Frithjof Voss

I’ve been awarded the inaugural Internationalen Wissenschaftspreis der Deutschen Geographie (International Science Award of German Geography) by the Frithjof Voss Stiftung, and the Prize was presented at the Closing Ceremony of the IGC in Cologne yesterday (30 August).  The award is to be made every four years and ‘honours the lifetime achievements of foreign scientists whose merit lies in their applied research and contribution towards building links between international geography and German-speaking geography.’

I’m really, really honoured by this.  I’ve valued my exchanges with German-speaking geographers for several decades now.  Before I left Cambridge for Vancouver in 1989 I had already come to know Benno Werlen, Dagmar Reichert and others, and in 1997 I was invited to give the first Hettner Lecture at Heidelberg.  I shall never forget that first visit.  I was staying in a hotel in the Old Town, in a large room tucked underneath the eaves, and I’d left the text of my lecture open on a bed while I was taken on a field excursion.  It rained solidly all day, and when I climbed the stairs to my room I was wet through; as I opened the door a hole appeared in the ceiling – it was a very old hotel – and water cascaded down onto the bed.  As I watched, the text of my lecture literally dissolved before my eyes.  (Probably the first time I thought that physical geography might have an impact on human geography).  I dashed downstairs and said in my best but rather frantic schoolboy German, “The rain is inside my room”, to which the gracious woman behind the desk – who had patiently been correcting my grammar and vocabulary ever since I arrived – replied (in German) “No, it is raining outside…”  I half-dragged her up the stairs,threw the door open, and she said – to my horrified satisfaction – “The rain is inside your room!!” Fortunately I had another copy of the lecture (Rule No. 1: always have a back-up).

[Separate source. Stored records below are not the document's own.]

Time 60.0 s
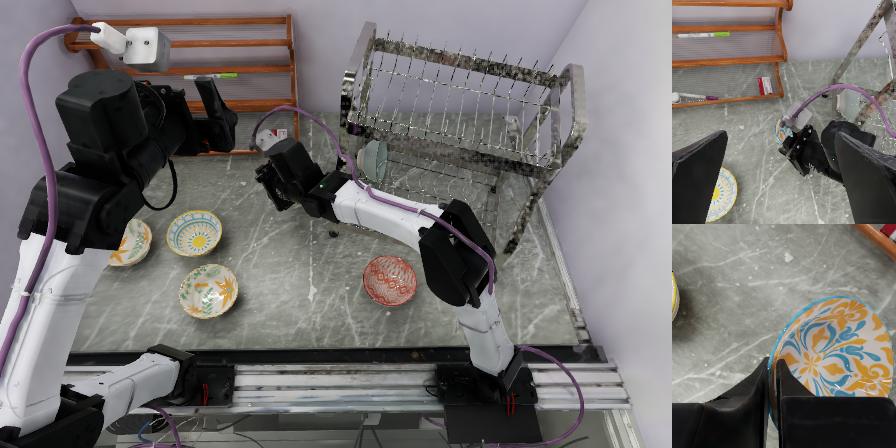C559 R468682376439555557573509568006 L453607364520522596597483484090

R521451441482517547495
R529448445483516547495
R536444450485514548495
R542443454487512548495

That visit opened the door to a continuing series of conversations with colleagues at Heidelberg, and to a lasting friendship with Peter Meusburger – whose boundless energy, enthusiasm and intellectual insight I shall always treasure.  I’ve been back many times since, especially for Peter’s international seminar series on Knowledge & Space (like the ten Hettner lectures, these have been supported by the Klaus Tschira Foundation and held at the beautiful Villa Bosch just outside the city), and in 2007 – just ten years after my first visit – I was thrilled to be awarded an honorary degree by the university.  In 2011 I gave a Keynote lecture on “War in the borderlands” at the conference on New Cultural Geography at Nürnberg-Erlangen, and made more new friends; this past year I’ve been to Cologne to help plan the IGC – and made yet more new friends – and returned this week to give another Keynote  (a sawn-off version of “Deadly embrace: war, distance and intimacy”).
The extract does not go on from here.